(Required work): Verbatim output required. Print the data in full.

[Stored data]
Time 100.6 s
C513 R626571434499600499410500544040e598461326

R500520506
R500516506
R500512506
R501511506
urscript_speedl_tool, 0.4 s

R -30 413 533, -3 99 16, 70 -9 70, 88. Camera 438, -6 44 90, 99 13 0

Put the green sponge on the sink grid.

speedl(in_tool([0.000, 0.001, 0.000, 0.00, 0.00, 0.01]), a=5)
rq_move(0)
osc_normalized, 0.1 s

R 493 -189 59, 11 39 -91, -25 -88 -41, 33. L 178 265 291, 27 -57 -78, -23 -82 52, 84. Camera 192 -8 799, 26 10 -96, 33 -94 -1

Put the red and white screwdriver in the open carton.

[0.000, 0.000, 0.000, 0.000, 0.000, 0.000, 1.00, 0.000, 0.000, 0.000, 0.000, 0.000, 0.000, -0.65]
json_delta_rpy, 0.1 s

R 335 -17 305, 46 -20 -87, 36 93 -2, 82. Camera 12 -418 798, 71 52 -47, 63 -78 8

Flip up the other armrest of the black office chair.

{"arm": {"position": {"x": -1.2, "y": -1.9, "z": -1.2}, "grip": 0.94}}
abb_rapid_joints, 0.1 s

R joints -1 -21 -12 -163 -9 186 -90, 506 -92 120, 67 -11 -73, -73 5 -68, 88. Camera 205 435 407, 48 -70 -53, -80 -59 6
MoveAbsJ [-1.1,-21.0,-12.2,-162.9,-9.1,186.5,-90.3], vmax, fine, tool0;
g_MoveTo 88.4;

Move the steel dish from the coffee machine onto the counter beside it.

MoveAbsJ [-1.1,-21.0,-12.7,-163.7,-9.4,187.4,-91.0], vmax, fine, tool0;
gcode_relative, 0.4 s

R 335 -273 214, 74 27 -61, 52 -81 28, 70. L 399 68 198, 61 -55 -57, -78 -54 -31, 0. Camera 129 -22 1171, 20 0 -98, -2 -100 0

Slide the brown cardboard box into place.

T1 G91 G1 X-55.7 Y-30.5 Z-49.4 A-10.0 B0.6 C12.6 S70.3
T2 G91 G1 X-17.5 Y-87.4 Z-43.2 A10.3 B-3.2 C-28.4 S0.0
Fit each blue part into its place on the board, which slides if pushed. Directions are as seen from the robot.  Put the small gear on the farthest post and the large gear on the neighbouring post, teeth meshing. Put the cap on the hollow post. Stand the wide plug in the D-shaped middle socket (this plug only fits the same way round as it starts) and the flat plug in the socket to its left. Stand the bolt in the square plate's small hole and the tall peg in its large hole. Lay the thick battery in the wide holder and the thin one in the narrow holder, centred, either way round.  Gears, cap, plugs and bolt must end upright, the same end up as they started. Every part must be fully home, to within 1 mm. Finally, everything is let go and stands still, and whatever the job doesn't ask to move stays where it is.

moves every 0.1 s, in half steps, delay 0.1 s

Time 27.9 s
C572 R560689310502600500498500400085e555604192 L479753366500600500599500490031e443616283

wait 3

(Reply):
Time 100.6 s
C513 R626571434499600499410500544040e598461326

R500520506
R500516506
R500512506
R501511506
urscript_speedl_tool, 0.4 s

R -30 413 533, -3 99 16, 70 -9 70, 88. Camera 438, -6 44 90, 99 13 0

Put the green sponge on the sink grid.

speedl(in_tool([0.000, 0.001, 0.000, 0.00, 0.00, 0.01]), a=5)
rq_move(0)
osc_normalized, 0.1 s

R 493 -189 59, 11 39 -91, -25 -88 -41, 33. L 178 265 291, 27 -57 -78, -23 -82 52, 84. Camera 192 -8 799, 26 10 -96, 33 -94 -1

Put the red and white screwdriver in the open carton.

[0.000, 0.000, 0.000, 0.000, 0.000, 0.000, 1.00, 0.000, 0.000, 0.000, 0.000, 0.000, 0.000, -0.65]
json_delta_rpy, 0.1 s

R 335 -17 305, 46 -20 -87, 36 93 -2, 82. Camera 12 -418 798, 71 52 -47, 63 -78 8

Flip up the other armrest of the black office chair.

{"arm": {"position": {"x": -1.2, "y": -1.9, "z": -1.2}, "grip": 0.94}}
abb_rapid_joints, 0.1 s

R joints -1 -21 -12 -163 -9 186 -90, 506 -92 120, 67 -11 -73, -73 5 -68, 88. Camera 205 435 407, 48 -70 -53, -80 -59 6
MoveAbsJ [-1.1,-21.0,-12.2,-162.9,-9.1,186.5,-90.3], vmax, fine, tool0;
g_MoveTo 88.4;

Move the steel dish from the coffee machine onto the counter beside it.

MoveAbsJ [-1.1,-21.0,-12.7,-163.7,-9.4,187.4,-91.0], vmax, fine, tool0;
gcode_relative, 0.4 s

R 335 -273 214, 74 27 -61, 52 -81 28, 70. L 399 68 198, 61 -55 -57, -78 -54 -31, 0. Camera 129 -22 1171, 20 0 -98, -2 -100 0

Slide the brown cardboard box into place.

T1 G91 G1 X-55.7 Y-30.5 Z-49.4 A-10.0 B0.6 C12.6 S70.3
T2 G91 G1 X-17.5 Y-87.4 Z-43.2 A10.3 B-3.2 C-28.4 S0.0
Fit each blue part into its place on the board, which slides if pushed. Directions are as seen from the robot.  Put the small gear on the farthest post and the large gear on the neighbouring post, teeth meshing. Put the cap on the hollow post. Stand the wide plug in the D-shaped middle socket (this plug only fits the same way round as it starts) and the flat plug in the socket to its left. Stand the bolt in the square plate's small hole and the tall peg in its large hole. Lay the thick battery in the wide holder and the thin one in the narrow holder, centred, either way round.  Gears, cap, plugs and bolt must end upright, the same end up as they started. Every part must be fully home, to within 1 mm. Finally, everything is let go and stands still, and whatever the job doesn't ask to move stays where it is.

moves every 0.1 s, in half steps, delay 0.1 s

Time 27.9 s
C572 R560689310502600500498500400085e555604192 L479753366500600500599500490031e443616283

wait 3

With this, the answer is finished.